Investors are increasingly accepting negative yields again as they adjust to a market environment rife with worry about global growth.

Last October, the world’s stock of negative-yielding debt had tumbled by more than half from its record high, as investors adjusted to the end of super-loose monetary policy. Now it’s soaring again after the dovish pivots around the world.

The Bloomberg Barclays Global Aggregate Negative-Yielding Debt Index has increased in value by well over $3 trillion since its low five months back, to $9.3 trillion Wednesday. That’s still below the all-time record of $12.2 trillion in June 2016.

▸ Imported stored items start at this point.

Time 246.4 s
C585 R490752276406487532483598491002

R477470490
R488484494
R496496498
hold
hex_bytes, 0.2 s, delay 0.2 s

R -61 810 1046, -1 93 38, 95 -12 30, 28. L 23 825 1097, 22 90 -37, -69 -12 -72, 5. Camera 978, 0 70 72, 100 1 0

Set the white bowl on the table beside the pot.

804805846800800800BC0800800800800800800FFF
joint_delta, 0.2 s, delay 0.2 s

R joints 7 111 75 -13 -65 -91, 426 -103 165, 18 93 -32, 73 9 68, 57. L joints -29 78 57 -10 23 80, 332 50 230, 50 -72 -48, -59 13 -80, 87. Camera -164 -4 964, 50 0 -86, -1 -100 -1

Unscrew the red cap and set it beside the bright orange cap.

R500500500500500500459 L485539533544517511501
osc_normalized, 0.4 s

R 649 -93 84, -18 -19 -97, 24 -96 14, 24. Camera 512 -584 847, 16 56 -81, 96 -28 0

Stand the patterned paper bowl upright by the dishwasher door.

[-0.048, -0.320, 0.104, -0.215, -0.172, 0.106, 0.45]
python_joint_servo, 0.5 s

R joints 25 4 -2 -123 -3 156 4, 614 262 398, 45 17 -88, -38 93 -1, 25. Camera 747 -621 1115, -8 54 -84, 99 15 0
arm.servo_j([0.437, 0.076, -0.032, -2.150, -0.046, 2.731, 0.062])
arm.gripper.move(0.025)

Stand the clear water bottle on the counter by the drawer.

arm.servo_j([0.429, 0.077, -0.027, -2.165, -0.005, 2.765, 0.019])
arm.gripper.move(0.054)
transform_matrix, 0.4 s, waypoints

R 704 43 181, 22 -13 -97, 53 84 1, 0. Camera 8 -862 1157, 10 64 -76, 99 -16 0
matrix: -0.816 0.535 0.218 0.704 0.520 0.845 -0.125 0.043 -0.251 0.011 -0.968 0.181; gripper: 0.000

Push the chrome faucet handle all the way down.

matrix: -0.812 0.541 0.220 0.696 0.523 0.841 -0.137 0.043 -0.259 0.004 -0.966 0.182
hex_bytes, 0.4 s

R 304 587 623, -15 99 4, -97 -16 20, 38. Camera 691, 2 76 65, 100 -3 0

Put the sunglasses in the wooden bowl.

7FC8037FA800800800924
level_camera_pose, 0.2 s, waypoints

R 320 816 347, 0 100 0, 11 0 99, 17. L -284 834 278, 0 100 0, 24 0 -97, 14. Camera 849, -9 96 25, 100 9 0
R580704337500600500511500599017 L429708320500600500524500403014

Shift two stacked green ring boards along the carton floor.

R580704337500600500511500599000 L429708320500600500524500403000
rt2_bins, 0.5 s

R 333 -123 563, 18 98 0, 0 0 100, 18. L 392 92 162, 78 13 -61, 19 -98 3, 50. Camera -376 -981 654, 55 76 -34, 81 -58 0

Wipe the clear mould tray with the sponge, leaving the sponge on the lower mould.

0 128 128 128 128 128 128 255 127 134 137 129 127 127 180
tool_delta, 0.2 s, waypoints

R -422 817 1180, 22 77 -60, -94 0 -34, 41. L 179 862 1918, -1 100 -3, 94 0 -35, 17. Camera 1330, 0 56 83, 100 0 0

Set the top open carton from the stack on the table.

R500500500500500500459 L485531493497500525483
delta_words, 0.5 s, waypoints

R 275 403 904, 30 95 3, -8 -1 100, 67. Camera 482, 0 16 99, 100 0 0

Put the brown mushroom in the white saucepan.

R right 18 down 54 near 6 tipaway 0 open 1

As warnings over the global growth outlook abound, bond yields have been in retreat. One risk-free benchmark—10-year Treasury yields—are close to their lowest in about a year. Japan’s equivalent is back in negative territory, while that on German Bunds is teetering on the brink—about 6 basis points above zero. Even in Australia, which hasn’t seen a recession since the 1990s, 10-year yields are now below 2 percent.

“The bond market is correctly adjusting that growth is going to be slower in developed markets next year,” Andrew Sheets, chief cross-asset strategist at Morgan Stanley, told Bloomberg TV in London.

Central banks are adjusting, too. The Federal Reserve has put rate hikes on hold and signaled it may phase out the run-off of its bond portfolio by year-end. The European Central Bank has put off plans for its first rate increase since that region’s debt crisis. And the Reserve Bank of Australia has abandoned guidance that the next move is definitely a rate rise.